I was spurred to go to college in the wake of the 9-11 event, which left me awestruck by my own ignorance. While working on cars, I was able to put myself through Rutgers College and earn a Bachelor of Arts. I studied world religions and biology, preparing for a possible medical career until my senior year, when  I felt the pull to ecology while taking electives. Bowing to societal pressures, however, I decided to stay in the car business so that I could settle down and buy a small house in my hometown of Leonia, NJ. I didn’t know it then, but ecology would resurface in my life ten years later when I sold my house, paid off my debts, quit my job, moved off the grid into a tiny house, and started Emil’s Agroforest LLC.

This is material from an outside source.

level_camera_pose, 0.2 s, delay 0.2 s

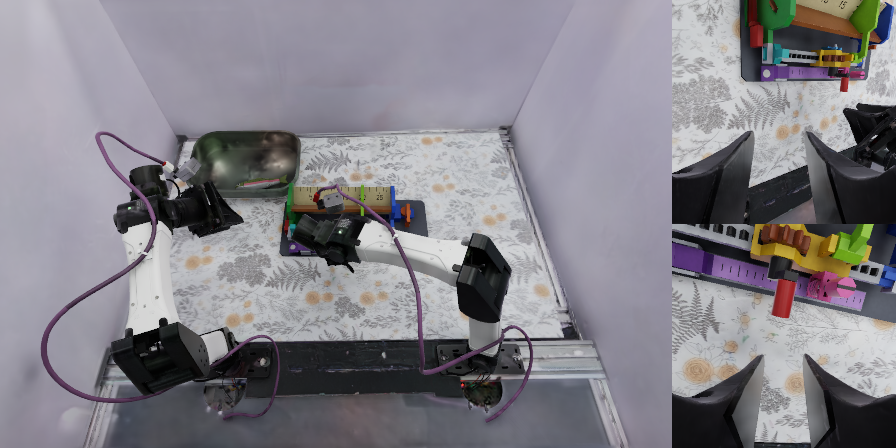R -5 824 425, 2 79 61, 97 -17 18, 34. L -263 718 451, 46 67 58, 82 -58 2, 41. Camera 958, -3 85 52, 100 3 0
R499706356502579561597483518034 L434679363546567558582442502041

My goals are to do what is best for the land, my family, and my community in my father’s and grandfather’s honor. I want the people in my community to have access to the best medicine there is; good food.  I want to live out the remainder of my years helping this land recover from being raped of its topsoil by overgrazing and erosion, turning it into a resilient, beautiful work of edible art that will provide security and bounty for generations to come. This is my calling. I’ve been feeling the pull for as long as I can remember, it just took me this long to see it and to put it all together. I have been so very fortunate thus far in my life and I want to give back to the earth and its people in this way.